Use your ports when you create static mappings to allow inside resources to publish out through the external interface of your router or firewall. Avoid using commands such as ip nat inside source static 192.168.1.50 192.0.2.50, which effectively places your entire host 192.168.1.50 outside of your router or firewall. This is much more exposure than you need for that host.

Making use of the interface command is useful when your ISP assigns your outside address through either DHCP or PPPoE dynamically. The interface command allows your configuration to use whatever address happens to be assigned to your router or firewall.

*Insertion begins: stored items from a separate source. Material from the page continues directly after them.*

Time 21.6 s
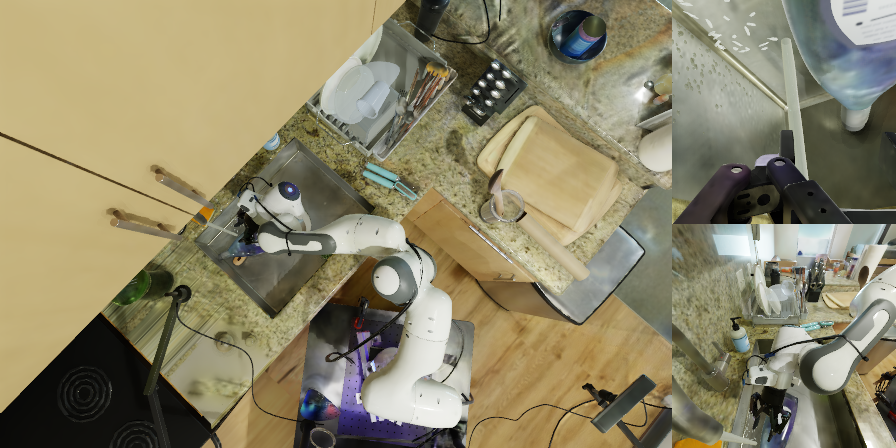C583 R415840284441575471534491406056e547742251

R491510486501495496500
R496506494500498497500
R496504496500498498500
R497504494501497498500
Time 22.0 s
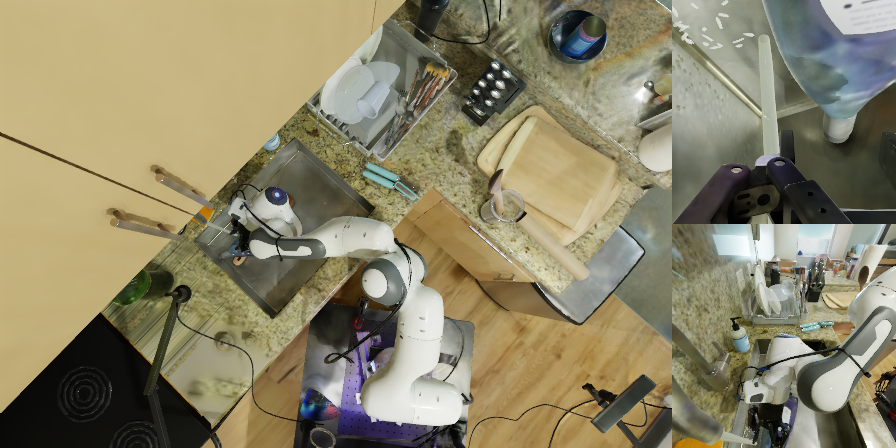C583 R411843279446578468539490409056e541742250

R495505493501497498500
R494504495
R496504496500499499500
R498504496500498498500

Using the later scenario, if you are required to change the IP address of the web server (perhaps moving from the 192.168.9.0/24 network to the 192.168.8.0/24 network, or changing the port number back to the standard port 80), then these changes can be made at the router with no impact to users outside of the network.

The DNS entry pointing to the outside address will remain the same and their lives will continue as normal. Often, people are amazed by how easy managing this exterior/interior mapping of their network is.